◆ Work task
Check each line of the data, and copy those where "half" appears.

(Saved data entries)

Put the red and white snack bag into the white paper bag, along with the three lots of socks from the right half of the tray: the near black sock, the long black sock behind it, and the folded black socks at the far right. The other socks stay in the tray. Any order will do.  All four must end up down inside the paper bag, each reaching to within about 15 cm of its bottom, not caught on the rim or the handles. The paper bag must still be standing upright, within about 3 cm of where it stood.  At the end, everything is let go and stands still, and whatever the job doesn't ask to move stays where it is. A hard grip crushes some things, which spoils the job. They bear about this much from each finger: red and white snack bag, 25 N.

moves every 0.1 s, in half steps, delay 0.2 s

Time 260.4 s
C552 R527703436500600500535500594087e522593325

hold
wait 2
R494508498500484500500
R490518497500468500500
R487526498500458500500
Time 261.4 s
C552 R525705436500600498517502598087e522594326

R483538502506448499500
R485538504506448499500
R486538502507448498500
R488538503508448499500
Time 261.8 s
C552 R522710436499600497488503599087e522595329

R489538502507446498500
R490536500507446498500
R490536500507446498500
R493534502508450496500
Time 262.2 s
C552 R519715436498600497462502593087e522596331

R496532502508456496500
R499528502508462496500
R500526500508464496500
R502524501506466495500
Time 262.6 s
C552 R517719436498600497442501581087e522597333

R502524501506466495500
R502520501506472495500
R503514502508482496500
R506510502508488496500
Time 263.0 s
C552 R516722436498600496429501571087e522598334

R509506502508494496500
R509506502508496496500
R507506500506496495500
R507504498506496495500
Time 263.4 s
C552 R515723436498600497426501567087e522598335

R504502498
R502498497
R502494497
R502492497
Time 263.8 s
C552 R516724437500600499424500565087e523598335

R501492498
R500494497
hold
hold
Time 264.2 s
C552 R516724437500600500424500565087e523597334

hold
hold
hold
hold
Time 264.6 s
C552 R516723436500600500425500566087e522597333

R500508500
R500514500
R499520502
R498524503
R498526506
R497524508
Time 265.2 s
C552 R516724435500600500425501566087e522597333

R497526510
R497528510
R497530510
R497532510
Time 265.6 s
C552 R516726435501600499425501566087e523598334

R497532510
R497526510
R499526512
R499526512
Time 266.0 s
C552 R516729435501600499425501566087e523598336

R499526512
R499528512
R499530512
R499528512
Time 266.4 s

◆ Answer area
Put the red and white snack bag into the white paper bag, along with the three lots of socks from the right half of the tray: the near black sock, the long black sock behind it, and the folded black socks at the far right. The other socks stay in the tray. Any order will do.  All four must end up down inside the paper bag, each reaching to within about 15 cm of its bottom, not caught on the rim or the handles. The paper bag must still be standing upright, within about 3 cm of where it stood.  At the end, everything is let go and stands still, and whatever the job doesn't ask to move stays where it is. A hard grip crushes some things, which spoils the job. They bear about this much from each finger: red and white snack bag, 25 N.
moves every 0.1 s, in half steps, delay 0.2 s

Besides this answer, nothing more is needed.